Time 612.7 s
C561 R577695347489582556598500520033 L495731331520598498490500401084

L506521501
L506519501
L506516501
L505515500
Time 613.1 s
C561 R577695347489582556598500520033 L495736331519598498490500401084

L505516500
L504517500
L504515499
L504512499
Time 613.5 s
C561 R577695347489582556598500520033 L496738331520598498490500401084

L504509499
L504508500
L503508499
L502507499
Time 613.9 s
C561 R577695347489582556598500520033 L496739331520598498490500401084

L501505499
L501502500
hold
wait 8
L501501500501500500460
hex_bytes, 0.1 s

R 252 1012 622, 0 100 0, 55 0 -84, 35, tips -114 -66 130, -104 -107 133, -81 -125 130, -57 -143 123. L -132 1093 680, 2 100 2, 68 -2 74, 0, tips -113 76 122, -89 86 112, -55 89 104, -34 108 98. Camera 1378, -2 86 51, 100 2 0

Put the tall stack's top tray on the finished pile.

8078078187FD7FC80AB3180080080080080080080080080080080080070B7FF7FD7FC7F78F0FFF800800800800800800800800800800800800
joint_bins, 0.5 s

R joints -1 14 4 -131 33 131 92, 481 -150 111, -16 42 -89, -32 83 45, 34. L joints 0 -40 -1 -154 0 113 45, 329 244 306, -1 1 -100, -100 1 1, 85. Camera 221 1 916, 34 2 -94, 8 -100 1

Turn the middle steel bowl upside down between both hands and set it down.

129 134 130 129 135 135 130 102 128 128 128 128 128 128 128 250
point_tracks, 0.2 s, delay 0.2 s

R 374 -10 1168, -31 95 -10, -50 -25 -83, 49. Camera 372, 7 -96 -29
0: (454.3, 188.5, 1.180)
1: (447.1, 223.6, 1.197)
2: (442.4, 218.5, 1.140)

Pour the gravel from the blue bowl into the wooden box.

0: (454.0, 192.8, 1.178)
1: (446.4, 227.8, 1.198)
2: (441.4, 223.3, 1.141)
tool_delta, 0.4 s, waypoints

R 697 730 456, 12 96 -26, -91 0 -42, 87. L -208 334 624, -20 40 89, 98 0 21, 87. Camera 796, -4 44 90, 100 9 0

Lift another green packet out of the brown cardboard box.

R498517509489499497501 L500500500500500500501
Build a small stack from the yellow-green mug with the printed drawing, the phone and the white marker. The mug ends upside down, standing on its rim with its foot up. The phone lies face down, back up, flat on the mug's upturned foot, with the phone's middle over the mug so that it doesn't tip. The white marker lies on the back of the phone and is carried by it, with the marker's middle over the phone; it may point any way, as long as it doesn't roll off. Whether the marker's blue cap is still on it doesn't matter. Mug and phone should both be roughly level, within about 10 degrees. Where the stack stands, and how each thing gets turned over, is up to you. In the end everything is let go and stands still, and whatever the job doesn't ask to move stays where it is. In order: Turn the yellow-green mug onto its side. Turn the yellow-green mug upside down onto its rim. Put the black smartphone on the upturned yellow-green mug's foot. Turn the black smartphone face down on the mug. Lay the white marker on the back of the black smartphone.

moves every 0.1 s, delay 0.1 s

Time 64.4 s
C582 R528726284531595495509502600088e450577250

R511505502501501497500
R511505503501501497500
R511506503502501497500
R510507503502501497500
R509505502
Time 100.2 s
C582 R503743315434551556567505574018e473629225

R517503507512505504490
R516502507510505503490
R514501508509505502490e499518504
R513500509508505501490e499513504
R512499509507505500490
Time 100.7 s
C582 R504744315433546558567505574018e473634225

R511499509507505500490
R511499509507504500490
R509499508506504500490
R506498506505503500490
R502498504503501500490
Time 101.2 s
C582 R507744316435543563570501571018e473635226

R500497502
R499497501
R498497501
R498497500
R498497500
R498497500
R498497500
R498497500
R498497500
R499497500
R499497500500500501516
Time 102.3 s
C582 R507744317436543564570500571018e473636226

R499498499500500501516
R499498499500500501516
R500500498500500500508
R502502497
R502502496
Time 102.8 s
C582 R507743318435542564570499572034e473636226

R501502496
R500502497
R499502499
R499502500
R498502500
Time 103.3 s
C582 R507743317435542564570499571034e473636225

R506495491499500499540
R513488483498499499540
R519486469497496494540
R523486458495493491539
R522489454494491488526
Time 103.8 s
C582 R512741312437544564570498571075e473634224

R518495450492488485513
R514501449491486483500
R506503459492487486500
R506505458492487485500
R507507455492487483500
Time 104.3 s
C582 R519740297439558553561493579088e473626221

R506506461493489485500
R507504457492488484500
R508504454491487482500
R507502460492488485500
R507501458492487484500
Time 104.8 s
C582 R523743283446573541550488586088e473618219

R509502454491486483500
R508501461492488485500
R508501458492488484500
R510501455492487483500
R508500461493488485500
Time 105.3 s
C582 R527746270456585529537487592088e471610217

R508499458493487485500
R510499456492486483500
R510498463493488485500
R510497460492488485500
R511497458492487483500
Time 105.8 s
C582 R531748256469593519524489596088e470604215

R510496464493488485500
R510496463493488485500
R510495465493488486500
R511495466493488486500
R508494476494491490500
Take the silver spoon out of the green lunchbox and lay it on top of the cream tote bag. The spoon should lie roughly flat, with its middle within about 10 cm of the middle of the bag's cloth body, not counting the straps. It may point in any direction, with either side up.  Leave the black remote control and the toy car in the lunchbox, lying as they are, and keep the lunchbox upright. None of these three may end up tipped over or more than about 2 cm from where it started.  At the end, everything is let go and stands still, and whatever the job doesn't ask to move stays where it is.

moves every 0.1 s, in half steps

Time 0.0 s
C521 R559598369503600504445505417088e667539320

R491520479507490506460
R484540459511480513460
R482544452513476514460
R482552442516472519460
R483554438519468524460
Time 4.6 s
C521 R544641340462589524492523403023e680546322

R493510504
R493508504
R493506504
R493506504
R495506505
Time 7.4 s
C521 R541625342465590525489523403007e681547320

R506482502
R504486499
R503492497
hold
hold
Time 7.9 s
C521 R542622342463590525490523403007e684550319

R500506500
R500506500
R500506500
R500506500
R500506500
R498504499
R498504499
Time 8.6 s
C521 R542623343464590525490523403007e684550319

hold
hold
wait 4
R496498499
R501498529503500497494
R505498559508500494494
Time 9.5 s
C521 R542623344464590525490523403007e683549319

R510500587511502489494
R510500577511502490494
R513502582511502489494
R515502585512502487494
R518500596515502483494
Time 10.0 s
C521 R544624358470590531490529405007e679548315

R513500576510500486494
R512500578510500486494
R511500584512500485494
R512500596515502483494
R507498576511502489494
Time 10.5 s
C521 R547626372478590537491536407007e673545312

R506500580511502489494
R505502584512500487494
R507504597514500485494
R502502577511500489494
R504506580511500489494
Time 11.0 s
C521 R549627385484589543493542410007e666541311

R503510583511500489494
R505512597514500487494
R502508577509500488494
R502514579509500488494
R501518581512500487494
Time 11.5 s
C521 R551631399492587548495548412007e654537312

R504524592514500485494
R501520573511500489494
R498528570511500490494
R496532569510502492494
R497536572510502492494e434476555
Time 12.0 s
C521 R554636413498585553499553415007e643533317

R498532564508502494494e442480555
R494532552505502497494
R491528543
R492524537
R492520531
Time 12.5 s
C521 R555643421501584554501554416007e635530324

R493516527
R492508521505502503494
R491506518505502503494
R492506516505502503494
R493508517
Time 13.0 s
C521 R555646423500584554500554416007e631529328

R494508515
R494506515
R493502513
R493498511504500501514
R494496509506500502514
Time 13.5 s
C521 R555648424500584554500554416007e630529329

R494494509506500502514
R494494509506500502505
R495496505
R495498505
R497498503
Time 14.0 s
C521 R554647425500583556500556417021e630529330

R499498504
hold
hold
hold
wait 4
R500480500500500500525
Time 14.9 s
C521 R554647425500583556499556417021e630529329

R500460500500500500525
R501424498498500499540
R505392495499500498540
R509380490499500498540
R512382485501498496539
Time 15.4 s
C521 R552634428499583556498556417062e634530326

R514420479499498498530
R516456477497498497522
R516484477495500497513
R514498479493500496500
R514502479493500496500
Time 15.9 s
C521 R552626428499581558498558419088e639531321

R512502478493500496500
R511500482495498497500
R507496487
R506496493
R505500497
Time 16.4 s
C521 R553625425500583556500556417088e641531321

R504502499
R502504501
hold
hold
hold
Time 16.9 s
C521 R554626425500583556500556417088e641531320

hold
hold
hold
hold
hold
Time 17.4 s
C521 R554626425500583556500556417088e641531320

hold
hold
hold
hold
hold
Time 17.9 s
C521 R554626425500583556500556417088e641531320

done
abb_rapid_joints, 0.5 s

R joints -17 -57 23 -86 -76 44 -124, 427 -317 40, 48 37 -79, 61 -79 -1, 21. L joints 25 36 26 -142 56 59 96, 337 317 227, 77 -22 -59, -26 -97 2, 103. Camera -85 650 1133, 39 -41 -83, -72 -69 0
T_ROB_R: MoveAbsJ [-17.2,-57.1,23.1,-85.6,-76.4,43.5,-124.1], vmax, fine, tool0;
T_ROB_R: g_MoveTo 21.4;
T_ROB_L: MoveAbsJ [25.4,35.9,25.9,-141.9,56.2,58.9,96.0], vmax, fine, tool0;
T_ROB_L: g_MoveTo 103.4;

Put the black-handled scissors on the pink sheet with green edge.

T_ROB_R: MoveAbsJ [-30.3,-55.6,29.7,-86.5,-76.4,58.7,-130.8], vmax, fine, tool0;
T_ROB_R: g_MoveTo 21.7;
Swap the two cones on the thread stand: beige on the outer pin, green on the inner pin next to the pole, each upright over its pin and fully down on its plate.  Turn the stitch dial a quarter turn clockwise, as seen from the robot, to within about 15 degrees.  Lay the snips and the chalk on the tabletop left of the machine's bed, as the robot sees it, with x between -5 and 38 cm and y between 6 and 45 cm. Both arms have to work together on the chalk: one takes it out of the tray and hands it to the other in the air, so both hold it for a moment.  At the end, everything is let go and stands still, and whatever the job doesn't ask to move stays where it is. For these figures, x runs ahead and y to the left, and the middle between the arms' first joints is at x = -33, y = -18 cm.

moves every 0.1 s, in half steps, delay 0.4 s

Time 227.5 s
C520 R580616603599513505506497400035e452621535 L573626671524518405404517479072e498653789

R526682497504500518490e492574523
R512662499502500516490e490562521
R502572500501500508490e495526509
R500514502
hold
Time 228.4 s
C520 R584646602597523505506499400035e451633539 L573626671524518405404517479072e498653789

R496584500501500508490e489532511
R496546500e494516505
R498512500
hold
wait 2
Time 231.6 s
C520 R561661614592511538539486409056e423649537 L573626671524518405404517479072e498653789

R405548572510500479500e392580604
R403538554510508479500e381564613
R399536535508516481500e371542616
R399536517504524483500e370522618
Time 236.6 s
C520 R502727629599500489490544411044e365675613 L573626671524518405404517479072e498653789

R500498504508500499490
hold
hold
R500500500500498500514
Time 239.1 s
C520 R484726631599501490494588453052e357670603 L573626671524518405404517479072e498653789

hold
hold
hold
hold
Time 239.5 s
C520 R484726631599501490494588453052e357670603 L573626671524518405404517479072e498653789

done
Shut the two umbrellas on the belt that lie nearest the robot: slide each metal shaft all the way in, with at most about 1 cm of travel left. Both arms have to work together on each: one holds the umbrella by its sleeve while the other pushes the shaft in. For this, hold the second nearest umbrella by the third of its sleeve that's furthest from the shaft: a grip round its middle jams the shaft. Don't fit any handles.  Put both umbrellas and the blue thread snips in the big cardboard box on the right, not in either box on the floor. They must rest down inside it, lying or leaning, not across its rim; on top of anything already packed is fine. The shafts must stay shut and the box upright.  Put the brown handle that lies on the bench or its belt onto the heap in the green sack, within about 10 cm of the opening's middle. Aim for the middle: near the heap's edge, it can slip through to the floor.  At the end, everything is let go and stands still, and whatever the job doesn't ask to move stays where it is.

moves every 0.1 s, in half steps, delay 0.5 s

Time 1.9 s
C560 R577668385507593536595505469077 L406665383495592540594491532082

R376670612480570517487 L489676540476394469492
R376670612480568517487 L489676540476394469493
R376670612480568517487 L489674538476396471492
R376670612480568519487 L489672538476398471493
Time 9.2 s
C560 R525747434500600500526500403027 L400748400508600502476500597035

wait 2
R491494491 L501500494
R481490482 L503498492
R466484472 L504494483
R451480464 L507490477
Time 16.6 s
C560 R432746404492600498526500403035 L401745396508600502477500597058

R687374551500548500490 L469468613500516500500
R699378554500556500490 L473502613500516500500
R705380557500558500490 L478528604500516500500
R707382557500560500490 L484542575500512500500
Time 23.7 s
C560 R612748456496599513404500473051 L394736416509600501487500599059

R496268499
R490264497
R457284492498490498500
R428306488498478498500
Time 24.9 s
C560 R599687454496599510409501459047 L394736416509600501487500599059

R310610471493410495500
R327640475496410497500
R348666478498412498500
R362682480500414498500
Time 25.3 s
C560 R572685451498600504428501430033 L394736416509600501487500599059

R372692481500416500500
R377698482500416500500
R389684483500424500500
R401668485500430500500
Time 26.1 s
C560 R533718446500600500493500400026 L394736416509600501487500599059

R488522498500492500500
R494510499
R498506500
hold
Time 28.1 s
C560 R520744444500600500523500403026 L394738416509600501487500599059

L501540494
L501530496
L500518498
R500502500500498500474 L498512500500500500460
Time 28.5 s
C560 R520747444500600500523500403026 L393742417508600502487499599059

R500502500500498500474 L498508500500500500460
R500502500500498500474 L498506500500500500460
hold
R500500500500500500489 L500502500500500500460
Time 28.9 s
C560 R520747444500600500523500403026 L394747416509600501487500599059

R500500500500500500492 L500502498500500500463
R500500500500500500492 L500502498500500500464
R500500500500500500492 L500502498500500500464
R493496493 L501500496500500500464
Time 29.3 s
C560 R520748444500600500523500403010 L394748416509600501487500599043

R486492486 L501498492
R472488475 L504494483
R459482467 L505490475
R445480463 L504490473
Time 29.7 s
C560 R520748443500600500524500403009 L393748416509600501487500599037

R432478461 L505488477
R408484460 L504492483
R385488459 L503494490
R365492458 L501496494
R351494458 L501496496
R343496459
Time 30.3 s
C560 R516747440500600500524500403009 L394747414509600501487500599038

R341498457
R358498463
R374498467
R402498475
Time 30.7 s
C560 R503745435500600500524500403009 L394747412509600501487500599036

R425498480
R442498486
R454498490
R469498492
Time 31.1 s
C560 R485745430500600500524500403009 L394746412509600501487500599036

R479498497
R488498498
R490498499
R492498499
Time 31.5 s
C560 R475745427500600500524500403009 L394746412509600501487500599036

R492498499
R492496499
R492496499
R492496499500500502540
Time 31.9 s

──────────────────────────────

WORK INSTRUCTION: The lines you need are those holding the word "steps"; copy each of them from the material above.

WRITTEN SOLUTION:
moves every 0.1 s, in half steps
moves every 0.1 s, in half steps, delay 0.4 s
moves every 0.1 s, in half steps, delay 0.5 s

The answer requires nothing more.